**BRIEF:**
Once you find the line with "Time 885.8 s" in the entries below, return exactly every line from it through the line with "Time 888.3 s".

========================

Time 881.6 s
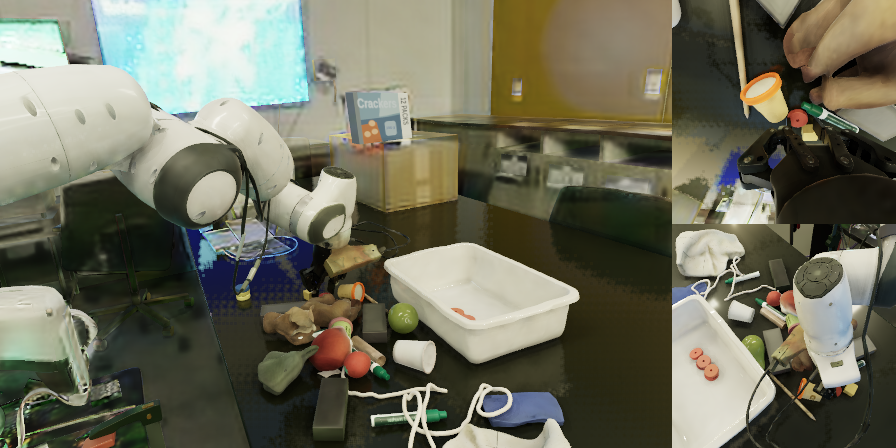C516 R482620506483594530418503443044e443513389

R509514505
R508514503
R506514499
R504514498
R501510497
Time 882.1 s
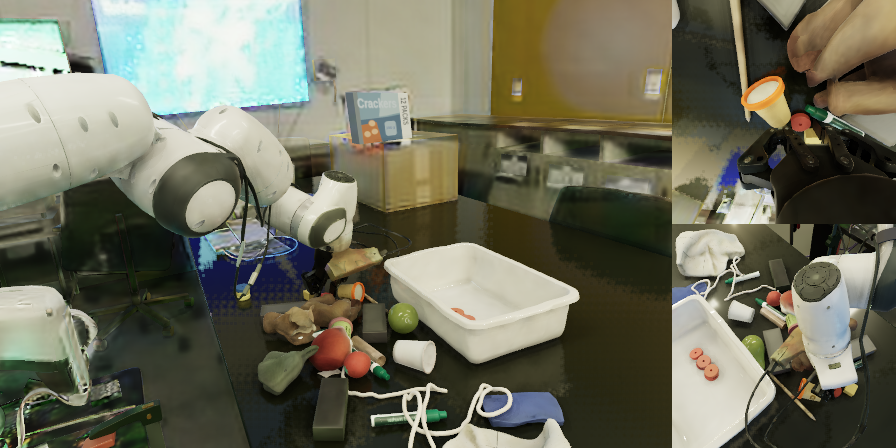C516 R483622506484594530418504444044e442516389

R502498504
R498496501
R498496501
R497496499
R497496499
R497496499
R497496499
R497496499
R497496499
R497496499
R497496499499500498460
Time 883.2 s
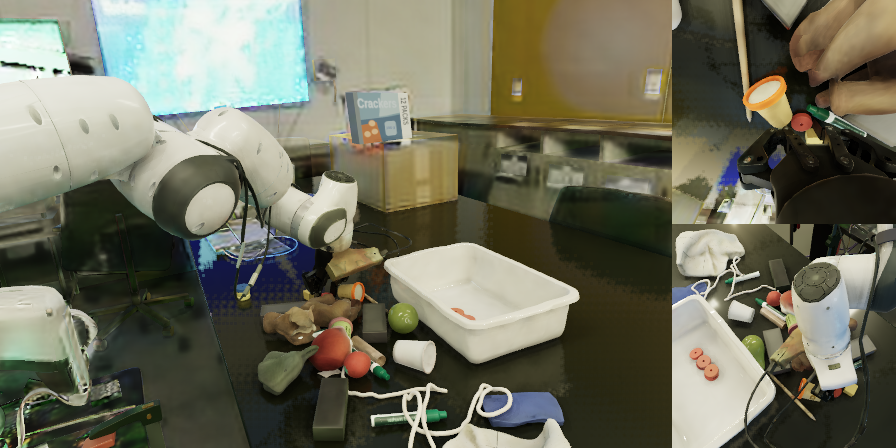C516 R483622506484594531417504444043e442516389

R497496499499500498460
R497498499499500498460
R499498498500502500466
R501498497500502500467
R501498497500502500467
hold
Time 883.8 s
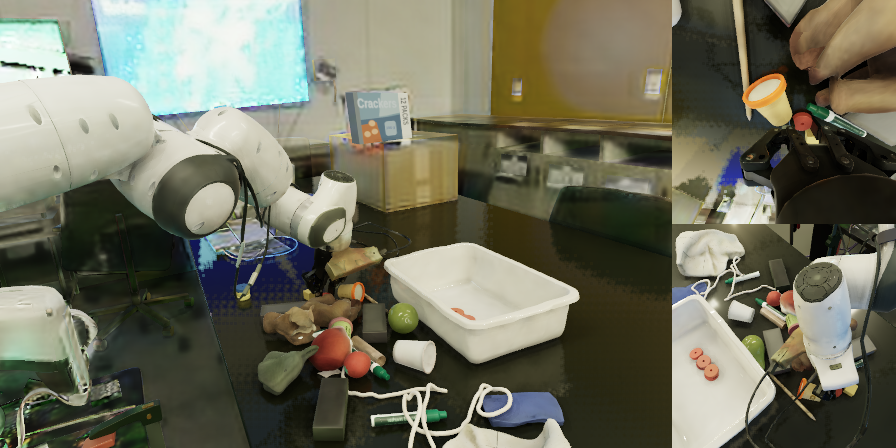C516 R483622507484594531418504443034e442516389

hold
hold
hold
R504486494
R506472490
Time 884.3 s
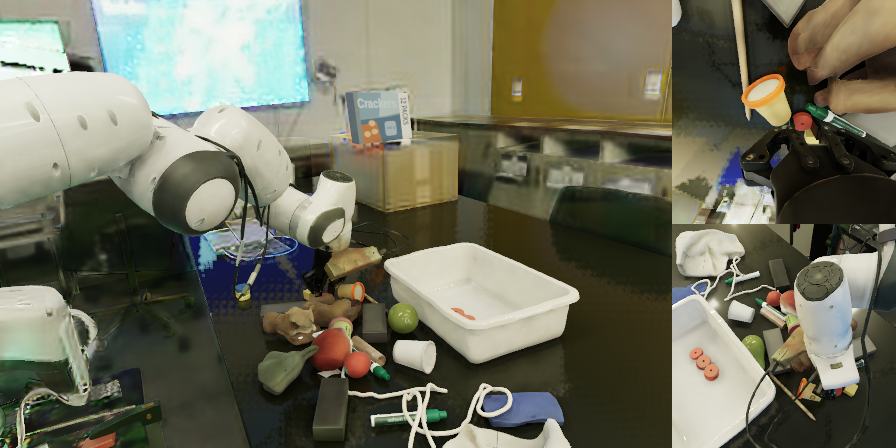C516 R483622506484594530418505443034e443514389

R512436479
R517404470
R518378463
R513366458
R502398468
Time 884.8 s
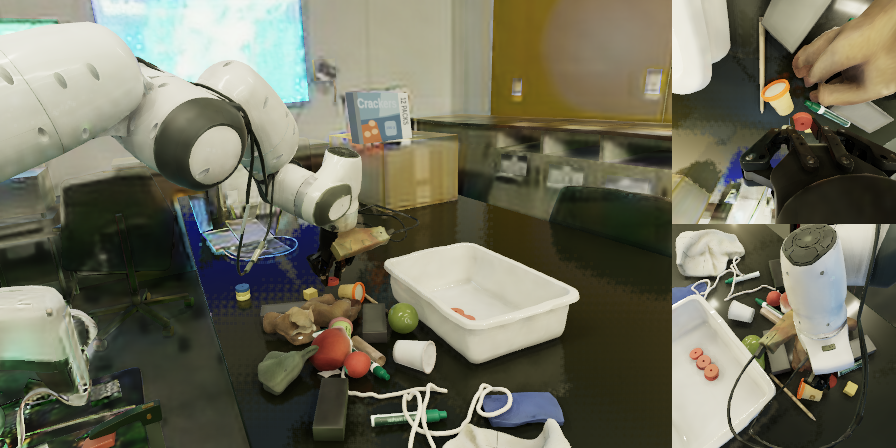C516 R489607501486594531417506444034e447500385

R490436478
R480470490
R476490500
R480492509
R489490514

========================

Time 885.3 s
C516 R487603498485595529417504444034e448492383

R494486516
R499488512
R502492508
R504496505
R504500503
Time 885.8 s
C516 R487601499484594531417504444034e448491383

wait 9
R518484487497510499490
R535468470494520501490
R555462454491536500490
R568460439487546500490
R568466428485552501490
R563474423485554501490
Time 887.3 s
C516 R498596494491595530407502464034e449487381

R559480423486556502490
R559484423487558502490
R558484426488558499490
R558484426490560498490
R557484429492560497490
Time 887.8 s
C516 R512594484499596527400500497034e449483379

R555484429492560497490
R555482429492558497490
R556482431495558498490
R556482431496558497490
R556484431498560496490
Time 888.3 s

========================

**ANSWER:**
Time 885.8 s
C516 R487601499484594531417504444034e448491383

wait 9
R518484487497510499490
R535468470494520501490
R555462454491536500490
R568460439487546500490
R568466428485552501490
R563474423485554501490
Time 887.3 s
C516 R498596494491595530407502464034e449487381

R559480423486556502490
R559484423487558502490
R558484426488558499490
R558484426490560498490
R557484429492560497490
Time 887.8 s
C516 R512594484499596527400500497034e449483379

R555484429492560497490
R555482429492558497490
R556482431495558498490
R556482431496558497490
R556484431498560496490
Time 888.3 s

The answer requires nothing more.